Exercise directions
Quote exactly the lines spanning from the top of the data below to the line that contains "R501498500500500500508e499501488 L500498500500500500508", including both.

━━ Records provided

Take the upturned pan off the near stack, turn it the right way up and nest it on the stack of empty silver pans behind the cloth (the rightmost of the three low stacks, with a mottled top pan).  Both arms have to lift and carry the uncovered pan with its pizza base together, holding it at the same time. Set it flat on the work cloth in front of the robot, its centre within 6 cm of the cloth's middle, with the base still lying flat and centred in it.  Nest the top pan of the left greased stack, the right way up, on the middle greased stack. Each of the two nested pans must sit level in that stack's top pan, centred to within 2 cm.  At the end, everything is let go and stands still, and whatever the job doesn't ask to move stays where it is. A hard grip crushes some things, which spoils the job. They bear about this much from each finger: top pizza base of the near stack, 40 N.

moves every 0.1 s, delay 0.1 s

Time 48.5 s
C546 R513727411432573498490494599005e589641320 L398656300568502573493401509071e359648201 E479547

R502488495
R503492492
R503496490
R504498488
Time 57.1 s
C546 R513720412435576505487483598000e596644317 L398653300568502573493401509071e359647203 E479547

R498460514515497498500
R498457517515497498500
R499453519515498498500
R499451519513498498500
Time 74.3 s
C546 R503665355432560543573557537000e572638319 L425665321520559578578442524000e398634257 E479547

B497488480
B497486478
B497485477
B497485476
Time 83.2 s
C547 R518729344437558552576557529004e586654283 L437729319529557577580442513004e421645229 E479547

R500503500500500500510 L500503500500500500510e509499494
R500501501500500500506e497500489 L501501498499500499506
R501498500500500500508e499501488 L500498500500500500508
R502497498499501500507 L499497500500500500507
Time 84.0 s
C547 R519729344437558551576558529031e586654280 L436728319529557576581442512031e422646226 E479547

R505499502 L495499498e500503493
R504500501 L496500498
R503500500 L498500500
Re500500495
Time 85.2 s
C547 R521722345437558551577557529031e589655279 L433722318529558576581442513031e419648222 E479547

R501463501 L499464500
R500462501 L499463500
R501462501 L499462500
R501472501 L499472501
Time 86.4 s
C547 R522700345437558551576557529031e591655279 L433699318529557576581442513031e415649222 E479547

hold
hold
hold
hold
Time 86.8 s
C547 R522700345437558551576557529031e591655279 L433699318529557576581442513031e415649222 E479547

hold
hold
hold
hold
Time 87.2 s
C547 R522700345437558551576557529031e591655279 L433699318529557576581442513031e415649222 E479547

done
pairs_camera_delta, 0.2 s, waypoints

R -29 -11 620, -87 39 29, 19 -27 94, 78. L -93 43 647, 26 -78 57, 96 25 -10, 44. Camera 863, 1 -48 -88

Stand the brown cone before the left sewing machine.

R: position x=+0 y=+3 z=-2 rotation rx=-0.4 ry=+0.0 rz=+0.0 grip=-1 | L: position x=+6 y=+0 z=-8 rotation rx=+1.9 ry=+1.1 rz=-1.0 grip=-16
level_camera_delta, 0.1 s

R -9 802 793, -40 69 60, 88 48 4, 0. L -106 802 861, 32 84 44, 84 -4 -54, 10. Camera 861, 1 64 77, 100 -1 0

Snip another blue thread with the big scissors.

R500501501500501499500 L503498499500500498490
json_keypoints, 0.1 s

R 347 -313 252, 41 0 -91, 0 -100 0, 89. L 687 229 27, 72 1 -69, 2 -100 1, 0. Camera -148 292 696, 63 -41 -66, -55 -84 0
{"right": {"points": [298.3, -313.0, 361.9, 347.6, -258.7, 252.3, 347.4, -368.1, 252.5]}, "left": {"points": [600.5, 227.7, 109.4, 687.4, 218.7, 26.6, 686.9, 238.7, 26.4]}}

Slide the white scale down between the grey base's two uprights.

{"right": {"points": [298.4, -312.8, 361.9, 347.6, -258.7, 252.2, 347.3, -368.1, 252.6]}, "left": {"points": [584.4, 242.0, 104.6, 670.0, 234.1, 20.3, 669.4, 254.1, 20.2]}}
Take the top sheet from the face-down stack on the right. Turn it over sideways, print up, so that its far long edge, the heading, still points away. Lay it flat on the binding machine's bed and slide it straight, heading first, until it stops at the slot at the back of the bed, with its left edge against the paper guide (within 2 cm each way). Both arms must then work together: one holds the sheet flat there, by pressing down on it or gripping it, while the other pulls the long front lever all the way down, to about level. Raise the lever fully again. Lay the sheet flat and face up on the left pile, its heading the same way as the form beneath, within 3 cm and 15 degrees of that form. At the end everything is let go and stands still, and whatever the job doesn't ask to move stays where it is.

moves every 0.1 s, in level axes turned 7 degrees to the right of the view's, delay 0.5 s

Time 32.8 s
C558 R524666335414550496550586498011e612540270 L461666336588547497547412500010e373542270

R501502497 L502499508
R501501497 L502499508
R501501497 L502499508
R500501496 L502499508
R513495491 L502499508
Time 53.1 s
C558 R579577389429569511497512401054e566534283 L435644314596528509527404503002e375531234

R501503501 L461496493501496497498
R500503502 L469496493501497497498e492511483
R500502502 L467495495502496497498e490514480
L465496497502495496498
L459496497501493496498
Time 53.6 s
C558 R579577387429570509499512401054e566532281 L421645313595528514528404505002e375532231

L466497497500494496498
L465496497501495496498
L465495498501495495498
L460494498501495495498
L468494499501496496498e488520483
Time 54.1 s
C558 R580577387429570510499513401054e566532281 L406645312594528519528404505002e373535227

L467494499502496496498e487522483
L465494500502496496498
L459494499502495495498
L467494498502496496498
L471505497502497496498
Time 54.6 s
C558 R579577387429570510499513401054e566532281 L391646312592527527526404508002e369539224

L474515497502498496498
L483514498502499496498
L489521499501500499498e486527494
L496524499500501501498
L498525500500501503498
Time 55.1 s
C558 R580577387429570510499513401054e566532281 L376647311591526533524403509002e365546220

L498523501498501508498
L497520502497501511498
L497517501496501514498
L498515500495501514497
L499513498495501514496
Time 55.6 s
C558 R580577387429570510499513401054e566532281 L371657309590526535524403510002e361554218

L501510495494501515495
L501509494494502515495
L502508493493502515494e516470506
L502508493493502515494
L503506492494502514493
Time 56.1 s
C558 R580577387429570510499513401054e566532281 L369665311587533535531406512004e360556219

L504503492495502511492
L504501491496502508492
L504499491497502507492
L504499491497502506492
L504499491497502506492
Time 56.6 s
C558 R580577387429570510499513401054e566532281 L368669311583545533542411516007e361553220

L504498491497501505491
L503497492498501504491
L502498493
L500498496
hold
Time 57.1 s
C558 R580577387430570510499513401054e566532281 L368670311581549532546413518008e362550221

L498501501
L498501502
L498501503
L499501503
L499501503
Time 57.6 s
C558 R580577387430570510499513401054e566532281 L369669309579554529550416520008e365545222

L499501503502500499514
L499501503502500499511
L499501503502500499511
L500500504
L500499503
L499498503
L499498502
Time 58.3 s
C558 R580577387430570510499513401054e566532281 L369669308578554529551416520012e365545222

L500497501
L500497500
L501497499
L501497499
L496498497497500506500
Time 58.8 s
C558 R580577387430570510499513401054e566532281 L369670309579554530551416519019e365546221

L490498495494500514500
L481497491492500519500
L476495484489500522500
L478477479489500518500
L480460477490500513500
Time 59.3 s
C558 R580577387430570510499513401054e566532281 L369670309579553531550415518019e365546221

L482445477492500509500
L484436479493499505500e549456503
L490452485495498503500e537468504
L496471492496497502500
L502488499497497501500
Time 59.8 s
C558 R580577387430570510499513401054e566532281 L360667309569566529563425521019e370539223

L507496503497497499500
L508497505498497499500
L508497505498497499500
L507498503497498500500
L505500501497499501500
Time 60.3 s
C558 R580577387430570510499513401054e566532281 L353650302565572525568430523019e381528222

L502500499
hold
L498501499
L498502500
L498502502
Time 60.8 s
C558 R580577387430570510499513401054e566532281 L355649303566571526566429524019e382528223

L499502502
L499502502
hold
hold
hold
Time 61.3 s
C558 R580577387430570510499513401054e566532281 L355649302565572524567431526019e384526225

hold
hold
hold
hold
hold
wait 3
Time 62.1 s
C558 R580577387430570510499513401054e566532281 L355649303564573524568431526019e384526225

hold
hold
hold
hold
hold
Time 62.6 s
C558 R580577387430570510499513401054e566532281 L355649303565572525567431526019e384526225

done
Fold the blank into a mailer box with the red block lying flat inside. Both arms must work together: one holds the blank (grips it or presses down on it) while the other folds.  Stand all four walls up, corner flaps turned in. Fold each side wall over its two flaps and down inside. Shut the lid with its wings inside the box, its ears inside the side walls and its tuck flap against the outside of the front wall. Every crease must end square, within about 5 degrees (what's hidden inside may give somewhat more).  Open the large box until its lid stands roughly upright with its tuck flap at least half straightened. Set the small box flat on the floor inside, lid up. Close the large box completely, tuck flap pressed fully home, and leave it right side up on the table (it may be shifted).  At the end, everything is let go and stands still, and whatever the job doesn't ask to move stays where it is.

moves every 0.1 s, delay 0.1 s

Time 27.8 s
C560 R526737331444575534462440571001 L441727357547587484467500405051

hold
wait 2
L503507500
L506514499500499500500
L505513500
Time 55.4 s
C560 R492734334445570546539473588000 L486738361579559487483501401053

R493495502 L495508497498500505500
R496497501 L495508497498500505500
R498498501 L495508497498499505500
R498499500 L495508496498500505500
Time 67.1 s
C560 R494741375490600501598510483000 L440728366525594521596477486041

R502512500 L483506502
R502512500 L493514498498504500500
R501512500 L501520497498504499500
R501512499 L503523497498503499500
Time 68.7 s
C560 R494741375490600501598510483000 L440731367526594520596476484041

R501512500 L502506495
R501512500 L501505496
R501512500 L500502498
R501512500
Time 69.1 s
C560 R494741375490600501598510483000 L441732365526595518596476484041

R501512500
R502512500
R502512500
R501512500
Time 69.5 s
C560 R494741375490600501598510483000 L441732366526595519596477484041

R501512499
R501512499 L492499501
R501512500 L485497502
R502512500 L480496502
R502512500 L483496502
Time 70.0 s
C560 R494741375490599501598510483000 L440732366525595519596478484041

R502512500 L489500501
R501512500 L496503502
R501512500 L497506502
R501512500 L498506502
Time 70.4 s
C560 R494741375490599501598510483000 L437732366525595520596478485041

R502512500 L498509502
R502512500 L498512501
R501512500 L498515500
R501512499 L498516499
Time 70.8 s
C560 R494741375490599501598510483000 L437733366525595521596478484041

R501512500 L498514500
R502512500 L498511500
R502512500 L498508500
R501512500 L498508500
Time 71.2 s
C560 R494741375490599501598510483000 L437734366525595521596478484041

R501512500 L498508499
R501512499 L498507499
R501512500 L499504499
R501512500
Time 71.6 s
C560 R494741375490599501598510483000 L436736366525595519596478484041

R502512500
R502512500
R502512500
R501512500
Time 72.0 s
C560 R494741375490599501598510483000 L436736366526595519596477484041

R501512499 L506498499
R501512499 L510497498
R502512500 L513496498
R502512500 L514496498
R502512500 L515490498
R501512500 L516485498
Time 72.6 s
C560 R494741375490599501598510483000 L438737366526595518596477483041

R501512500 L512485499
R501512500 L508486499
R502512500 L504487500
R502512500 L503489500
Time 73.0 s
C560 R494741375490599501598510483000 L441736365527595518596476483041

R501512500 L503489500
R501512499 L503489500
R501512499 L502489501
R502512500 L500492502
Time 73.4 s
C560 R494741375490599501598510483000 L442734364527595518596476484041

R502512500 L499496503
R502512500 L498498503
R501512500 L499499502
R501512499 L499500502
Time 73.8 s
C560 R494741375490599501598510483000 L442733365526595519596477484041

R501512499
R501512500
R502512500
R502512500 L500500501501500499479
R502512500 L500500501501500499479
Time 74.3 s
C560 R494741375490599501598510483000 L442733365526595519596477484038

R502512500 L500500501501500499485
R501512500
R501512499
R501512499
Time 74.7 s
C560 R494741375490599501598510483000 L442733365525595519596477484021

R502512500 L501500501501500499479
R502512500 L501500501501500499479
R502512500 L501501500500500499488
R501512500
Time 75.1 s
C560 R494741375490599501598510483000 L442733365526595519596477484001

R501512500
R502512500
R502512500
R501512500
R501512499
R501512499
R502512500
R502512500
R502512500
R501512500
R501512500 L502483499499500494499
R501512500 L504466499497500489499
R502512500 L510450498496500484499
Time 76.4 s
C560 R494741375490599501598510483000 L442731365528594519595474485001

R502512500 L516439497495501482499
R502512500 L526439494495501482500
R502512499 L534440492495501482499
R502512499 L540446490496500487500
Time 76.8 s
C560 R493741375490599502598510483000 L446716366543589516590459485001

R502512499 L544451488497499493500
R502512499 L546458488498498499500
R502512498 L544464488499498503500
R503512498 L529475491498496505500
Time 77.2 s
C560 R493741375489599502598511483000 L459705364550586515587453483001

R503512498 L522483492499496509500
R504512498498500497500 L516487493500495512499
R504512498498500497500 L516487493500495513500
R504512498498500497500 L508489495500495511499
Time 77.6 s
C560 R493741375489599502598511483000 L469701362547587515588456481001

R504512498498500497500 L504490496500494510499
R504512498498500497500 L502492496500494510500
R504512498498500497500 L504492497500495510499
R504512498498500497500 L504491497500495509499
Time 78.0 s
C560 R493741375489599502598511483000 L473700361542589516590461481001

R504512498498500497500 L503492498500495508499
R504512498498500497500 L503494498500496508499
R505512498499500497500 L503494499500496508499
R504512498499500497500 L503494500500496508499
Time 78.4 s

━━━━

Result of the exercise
Take the upturned pan off the near stack, turn it the right way up and nest it on the stack of empty silver pans behind the cloth (the rightmost of the three low stacks, with a mottled top pan).  Both arms have to lift and carry the uncovered pan with its pizza base together, holding it at the same time. Set it flat on the work cloth in front of the robot, its centre within 6 cm of the cloth's middle, with the base still lying flat and centred in it.  Nest the top pan of the left greased stack, the right way up, on the middle greased stack. Each of the two nested pans must sit level in that stack's top pan, centred to within 2 cm.  At the end, everything is let go and stands still, and whatever the job doesn't ask to move stays where it is. A hard grip crushes some things, which spoils the job. They bear about this much from each finger: top pizza base of the near stack, 40 N.

moves every 0.1 s, delay 0.1 s

Time 48.5 s
C546 R513727411432573498490494599005e589641320 L398656300568502573493401509071e359648201 E479547

R502488495
R503492492
R503496490
R504498488
Time 57.1 s
C546 R513720412435576505487483598000e596644317 L398653300568502573493401509071e359647203 E479547

R498460514515497498500
R498457517515497498500
R499453519515498498500
R499451519513498498500
Time 74.3 s
C546 R503665355432560543573557537000e572638319 L425665321520559578578442524000e398634257 E479547

B497488480
B497486478
B497485477
B497485476
Time 83.2 s
C547 R518729344437558552576557529004e586654283 L437729319529557577580442513004e421645229 E479547

R500503500500500500510 L500503500500500500510e509499494
R500501501500500500506e497500489 L501501498499500499506
R501498500500500500508e499501488 L500498500500500500508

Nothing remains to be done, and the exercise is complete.